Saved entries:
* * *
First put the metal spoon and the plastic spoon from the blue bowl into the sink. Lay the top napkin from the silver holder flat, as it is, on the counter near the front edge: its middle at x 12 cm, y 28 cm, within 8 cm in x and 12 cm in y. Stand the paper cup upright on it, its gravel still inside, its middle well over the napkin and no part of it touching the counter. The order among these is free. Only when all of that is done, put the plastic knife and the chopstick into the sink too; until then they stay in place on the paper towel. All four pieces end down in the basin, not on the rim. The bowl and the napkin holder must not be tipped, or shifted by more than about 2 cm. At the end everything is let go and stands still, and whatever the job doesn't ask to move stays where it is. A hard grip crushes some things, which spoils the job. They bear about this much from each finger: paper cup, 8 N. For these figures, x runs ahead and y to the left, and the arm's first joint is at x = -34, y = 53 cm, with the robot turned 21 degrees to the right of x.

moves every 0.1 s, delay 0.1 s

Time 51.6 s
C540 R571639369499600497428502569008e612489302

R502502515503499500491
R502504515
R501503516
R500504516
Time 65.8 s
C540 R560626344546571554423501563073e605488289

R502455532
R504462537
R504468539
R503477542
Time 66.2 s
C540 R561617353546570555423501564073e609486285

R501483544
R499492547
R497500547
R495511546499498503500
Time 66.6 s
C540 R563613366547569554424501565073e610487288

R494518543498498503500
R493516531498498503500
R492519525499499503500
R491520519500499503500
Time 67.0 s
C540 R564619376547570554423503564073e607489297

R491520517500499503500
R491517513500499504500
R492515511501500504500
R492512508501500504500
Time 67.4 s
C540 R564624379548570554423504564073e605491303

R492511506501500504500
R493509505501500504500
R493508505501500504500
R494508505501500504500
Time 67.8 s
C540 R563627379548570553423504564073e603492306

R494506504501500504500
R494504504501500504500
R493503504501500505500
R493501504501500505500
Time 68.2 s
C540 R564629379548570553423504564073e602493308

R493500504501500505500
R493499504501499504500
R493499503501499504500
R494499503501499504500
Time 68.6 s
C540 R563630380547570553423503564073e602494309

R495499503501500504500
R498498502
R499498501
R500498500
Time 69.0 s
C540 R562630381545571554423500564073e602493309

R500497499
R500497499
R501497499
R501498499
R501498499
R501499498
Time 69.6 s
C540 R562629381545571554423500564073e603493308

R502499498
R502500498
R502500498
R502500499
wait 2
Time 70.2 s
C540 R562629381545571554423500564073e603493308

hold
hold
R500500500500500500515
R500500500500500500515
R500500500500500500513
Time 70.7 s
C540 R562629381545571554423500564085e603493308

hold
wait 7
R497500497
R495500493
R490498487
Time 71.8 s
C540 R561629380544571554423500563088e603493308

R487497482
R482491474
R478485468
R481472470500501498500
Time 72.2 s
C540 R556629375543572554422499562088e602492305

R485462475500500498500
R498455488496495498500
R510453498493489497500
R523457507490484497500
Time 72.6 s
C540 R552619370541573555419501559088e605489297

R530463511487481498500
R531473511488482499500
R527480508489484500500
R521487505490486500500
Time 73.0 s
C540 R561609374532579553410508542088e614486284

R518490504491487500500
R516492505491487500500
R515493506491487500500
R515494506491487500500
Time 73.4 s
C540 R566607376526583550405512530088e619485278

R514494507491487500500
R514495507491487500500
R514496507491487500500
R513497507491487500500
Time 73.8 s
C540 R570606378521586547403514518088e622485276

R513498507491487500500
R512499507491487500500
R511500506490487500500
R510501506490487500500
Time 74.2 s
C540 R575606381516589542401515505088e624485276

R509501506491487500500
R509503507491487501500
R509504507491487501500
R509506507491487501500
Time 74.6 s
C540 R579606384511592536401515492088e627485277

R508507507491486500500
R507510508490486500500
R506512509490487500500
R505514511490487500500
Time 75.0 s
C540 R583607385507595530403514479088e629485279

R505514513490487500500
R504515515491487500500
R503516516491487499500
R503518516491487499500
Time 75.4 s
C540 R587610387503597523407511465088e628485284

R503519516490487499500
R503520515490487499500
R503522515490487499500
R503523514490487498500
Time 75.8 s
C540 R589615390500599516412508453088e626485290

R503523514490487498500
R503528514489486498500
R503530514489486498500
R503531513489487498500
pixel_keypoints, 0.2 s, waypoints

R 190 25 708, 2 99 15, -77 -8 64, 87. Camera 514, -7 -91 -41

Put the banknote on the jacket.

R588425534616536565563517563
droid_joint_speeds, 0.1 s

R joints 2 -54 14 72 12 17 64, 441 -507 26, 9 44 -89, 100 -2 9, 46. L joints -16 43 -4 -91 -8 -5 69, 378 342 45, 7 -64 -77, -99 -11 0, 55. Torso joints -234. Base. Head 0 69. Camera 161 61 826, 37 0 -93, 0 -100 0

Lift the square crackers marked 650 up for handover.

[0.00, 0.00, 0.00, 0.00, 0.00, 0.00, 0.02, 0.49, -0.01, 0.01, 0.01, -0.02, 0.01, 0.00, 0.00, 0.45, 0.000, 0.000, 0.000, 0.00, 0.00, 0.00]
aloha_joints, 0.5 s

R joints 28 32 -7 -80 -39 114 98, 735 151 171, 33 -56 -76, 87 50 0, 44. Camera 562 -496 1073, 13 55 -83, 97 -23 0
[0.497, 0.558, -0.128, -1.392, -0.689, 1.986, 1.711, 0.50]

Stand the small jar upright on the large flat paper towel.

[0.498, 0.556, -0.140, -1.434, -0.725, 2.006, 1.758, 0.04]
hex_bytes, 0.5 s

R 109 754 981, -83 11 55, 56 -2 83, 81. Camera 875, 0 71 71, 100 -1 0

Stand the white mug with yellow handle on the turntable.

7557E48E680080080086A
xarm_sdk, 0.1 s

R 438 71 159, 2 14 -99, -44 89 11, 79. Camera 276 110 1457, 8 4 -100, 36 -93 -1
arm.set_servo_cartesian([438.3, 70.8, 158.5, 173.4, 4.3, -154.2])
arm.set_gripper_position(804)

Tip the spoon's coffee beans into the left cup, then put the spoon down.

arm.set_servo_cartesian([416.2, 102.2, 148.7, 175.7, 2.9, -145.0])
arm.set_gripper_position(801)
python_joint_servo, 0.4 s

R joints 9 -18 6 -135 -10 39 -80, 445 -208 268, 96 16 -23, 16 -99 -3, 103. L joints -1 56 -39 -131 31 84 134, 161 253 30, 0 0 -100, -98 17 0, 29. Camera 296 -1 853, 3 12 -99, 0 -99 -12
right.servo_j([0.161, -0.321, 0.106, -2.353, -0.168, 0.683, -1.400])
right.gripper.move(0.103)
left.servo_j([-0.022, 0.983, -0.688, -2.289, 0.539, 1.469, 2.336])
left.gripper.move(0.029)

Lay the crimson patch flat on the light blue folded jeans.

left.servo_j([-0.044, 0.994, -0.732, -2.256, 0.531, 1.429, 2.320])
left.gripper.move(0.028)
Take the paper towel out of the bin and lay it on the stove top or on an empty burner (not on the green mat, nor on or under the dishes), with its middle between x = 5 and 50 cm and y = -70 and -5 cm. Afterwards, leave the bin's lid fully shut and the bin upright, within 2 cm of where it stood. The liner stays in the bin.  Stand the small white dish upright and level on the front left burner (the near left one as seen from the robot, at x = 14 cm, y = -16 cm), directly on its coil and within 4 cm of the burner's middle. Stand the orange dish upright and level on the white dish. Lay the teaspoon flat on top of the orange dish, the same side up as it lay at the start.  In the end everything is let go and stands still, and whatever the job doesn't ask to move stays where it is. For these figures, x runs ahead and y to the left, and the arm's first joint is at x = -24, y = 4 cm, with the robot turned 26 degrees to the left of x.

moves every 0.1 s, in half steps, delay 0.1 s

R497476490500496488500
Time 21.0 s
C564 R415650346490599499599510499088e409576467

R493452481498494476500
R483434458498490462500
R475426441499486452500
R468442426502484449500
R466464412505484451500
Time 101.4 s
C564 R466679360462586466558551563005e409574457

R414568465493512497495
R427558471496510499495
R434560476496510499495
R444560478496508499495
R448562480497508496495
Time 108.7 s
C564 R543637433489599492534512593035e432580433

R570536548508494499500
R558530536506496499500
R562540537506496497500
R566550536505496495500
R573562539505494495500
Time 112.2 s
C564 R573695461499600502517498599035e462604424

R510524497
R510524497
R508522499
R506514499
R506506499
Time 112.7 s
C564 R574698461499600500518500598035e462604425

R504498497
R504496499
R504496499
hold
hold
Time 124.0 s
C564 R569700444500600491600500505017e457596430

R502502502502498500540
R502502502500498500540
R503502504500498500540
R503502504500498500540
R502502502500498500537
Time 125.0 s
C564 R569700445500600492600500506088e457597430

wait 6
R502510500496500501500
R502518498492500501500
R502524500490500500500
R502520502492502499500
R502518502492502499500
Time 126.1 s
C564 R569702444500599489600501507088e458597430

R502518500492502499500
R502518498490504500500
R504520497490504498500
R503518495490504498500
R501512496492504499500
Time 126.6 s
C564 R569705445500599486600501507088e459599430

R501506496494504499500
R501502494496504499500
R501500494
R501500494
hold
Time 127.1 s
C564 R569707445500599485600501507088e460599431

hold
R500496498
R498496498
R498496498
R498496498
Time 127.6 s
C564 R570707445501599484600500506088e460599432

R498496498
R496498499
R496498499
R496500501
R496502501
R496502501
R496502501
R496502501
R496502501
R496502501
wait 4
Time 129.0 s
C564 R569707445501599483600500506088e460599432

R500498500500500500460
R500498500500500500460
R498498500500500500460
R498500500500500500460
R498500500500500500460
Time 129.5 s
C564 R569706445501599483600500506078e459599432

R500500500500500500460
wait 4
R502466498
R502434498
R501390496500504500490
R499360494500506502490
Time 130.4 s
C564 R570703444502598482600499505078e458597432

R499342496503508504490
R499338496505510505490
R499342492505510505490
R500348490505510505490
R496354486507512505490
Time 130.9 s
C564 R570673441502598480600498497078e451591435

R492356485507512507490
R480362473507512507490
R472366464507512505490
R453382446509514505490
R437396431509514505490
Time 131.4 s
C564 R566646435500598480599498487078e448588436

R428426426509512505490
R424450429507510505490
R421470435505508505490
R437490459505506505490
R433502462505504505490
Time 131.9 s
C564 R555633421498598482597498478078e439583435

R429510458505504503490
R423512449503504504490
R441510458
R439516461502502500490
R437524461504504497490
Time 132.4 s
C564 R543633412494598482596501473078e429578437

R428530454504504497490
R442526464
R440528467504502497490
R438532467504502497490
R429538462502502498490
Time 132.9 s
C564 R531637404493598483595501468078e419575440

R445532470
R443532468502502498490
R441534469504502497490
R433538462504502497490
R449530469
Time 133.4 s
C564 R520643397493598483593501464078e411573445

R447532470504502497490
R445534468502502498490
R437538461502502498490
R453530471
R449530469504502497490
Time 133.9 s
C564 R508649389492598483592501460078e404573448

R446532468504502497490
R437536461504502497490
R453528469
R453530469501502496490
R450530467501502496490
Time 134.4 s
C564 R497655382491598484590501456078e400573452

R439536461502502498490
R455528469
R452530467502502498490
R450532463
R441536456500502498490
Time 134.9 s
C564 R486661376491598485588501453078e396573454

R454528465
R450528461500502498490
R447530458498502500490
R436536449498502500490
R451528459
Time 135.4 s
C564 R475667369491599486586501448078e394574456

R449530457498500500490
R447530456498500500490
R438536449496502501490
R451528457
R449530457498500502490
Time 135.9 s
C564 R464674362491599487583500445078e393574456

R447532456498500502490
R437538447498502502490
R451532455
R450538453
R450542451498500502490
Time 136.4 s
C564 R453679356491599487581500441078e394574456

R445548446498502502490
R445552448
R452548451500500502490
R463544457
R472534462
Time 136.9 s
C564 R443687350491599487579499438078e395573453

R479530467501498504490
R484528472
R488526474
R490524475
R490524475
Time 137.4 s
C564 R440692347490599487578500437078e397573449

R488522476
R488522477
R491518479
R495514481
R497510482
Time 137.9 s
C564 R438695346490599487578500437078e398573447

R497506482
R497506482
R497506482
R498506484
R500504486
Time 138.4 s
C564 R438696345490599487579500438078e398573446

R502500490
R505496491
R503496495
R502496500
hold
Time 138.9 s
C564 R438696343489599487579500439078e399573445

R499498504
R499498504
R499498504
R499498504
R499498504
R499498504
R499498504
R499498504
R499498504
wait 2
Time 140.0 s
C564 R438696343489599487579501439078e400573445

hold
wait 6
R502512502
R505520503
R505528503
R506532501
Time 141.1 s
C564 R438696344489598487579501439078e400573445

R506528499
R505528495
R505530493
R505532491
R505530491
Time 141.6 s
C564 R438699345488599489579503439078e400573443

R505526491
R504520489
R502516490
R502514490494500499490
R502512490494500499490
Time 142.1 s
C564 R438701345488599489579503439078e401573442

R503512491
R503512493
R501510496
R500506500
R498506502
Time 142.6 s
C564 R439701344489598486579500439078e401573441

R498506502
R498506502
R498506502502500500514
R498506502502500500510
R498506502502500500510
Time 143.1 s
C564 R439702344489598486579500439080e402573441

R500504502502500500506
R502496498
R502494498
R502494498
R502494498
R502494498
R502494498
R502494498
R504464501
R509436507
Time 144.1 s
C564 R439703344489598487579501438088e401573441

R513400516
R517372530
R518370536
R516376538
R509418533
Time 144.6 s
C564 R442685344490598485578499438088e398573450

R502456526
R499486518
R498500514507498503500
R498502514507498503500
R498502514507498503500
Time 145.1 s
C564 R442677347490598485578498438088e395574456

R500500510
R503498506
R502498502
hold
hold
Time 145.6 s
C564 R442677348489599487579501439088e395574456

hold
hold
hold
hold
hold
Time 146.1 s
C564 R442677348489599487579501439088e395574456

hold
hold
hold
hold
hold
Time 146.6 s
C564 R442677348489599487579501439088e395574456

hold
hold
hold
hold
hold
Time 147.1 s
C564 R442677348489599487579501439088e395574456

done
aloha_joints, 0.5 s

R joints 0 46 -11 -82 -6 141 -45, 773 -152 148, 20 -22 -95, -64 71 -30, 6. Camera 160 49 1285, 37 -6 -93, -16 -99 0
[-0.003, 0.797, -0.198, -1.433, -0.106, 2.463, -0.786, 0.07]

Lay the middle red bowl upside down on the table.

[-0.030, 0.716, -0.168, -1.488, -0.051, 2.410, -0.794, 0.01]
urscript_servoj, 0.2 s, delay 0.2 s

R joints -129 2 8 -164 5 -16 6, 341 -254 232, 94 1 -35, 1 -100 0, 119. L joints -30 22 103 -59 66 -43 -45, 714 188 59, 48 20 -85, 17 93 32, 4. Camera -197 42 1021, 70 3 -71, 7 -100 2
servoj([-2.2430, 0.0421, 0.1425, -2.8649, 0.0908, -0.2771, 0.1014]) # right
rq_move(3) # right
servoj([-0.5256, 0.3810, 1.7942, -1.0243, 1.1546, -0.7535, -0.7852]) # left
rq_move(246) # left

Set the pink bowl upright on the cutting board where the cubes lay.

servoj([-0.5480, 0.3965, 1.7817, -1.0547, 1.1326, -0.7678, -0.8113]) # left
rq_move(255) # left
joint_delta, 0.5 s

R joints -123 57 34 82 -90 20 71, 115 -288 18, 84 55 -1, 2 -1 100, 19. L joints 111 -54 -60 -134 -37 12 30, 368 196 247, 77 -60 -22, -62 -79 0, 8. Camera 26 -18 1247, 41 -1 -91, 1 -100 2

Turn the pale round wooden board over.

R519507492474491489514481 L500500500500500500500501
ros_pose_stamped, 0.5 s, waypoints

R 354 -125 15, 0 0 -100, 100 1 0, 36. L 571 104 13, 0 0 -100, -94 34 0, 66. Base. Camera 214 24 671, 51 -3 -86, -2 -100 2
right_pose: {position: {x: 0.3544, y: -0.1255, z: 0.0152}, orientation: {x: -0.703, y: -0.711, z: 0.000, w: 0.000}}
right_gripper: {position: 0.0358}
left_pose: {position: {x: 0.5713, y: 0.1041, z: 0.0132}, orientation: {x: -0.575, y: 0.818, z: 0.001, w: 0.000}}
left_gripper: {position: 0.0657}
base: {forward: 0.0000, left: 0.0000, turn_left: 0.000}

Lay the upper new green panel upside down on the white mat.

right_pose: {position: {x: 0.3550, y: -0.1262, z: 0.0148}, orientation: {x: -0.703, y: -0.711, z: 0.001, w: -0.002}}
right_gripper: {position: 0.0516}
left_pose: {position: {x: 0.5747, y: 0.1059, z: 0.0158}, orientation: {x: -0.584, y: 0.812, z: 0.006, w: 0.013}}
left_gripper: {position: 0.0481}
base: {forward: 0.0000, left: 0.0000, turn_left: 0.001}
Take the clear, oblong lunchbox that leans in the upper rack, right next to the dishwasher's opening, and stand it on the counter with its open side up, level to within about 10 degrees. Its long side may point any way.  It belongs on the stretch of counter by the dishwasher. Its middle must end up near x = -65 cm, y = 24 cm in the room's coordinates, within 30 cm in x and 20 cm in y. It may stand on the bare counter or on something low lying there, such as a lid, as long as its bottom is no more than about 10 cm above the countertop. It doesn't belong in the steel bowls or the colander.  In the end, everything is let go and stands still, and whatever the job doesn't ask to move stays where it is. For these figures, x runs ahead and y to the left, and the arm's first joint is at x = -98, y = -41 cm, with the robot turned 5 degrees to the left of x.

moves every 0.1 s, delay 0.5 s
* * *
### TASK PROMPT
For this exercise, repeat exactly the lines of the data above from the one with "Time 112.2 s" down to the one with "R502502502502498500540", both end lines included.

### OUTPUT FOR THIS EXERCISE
Time 112.2 s
C564 R573695461499600502517498599035e462604424

R510524497
R510524497
R508522499
R506514499
R506506499
Time 112.7 s
C564 R574698461499600500518500598035e462604425

R504498497
R504496499
R504496499
hold
hold
Time 124.0 s
C564 R569700444500600491600500505017e457596430

R502502502502498500540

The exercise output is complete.